Com efeito, na inauguração oficial da rede de Lisboa, a 26 de abril de 1882, a empresa promoveu a difusão de um concerto executado na sala de experiências da rua do Alecrim e ouvido através dos tubos com auscultadores em cerca de duas dezenas de primitivos telefones (como os da imagem), instalados na rua Nova do Carmo.
Entre as composições tocadas, estava o hino do rei D. Luís, que acabaria por ser o nosso primeiro monarca a ter uma ligação em casa – leia-se Palácio Nacional da Ajuda - logo em 1882, figurando - pelo menos teoricamente - entre os 22 assinantes presentes na primeira lista telefónica portuguesa.
As condições estavam criadas. Faltava só juntar o útil ao agradável.
Dois anos depois, morre a princesa Maria Ana, irmã do rei. Este, por muito condoído que estivesse com tal perda, muito lamentava que não pudesse frequentar os salões e espetáculos durante o período de luto – até para esquecer a dor - tanto mais que estreava a muito aguardada ópera Lauriana, que o maestro português Augusto Machado tinha dedicado ao próprio soberano.
Como é que este poderia falhar a apresentação?
Não falhou!
A Edison Gower Bell Telephone instalou um telefone no teatro e o rei assistiu a tudo no conforto do lar e em família,”sentado no trono de manto de arminhos ou deitado na cama de barretinho de algodão”, conforme lhe pareceu mais confortável, embora privado de bater palmas, não fossem cair os dois tubos telefónicos que lhe permitiam deleitar-se com a música.
A proeza deve ter agradado, porque valeu à companhia a Ordem Militar de Cristo e um novo serviço para vender, o que impulsionou a divulgação do telefone entre os melómanos da Capital.

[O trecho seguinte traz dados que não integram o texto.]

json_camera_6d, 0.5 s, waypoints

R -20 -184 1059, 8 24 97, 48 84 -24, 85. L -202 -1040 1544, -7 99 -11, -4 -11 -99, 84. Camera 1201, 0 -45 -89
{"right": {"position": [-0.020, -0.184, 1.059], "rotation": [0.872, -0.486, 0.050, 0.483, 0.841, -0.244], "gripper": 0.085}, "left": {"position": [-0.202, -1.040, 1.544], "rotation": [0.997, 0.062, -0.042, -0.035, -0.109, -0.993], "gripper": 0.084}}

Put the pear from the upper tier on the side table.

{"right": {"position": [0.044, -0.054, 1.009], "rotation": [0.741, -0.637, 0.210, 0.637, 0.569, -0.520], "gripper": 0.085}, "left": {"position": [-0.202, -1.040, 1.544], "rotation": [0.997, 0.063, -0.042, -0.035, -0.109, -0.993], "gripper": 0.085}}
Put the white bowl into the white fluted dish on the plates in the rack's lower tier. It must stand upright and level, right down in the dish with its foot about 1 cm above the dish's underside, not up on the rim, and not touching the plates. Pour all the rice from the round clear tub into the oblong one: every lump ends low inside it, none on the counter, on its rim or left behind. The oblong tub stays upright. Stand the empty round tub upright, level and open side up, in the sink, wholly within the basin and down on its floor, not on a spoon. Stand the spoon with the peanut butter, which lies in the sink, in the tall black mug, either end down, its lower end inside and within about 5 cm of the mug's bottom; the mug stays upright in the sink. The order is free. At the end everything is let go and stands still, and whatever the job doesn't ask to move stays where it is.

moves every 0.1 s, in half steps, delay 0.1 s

No ano seguinte, a Edison Gower Bell Telephone desdobrou-se em manobras de relações públicas, convidando jornalistas e outros fazedores de opinião – hoje dir-se-ia opinion makers ou influencers - para experiências semelhantes à vivida pelo rei D. Luís, pois já então se alugavam circuitos para a temporada de ópera do Real Teatro de São Carlos e era necessário promover tal serviço.
Assim, os diletantes podiam apreciar a sua música, agarrados aos tubos do telefone, “quais monstros fantásticos”, “sem ter de fazer toilete ou emporcalhar-se nas lamas viscosas do Chiado” e, enfim, à luz da época, com razoável qualidade de som.

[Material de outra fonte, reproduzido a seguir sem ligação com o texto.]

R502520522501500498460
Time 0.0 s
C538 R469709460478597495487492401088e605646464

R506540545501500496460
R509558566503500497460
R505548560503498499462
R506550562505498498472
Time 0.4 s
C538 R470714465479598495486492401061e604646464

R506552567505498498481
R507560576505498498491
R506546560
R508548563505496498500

Diz quem experimentou que se ouvia tudo ”muito nitidamente”, com “sinfonia, coros, rondós, recitativos, bailados, árias” e até as fífias e o “obscuro ponto”.
Mas, havia algo em que o novíssimo telefone era incompetente: não permitia ver - quer fosse o decote da mulher desejada, quer os opulentos cenários e adereços – nem ser visto.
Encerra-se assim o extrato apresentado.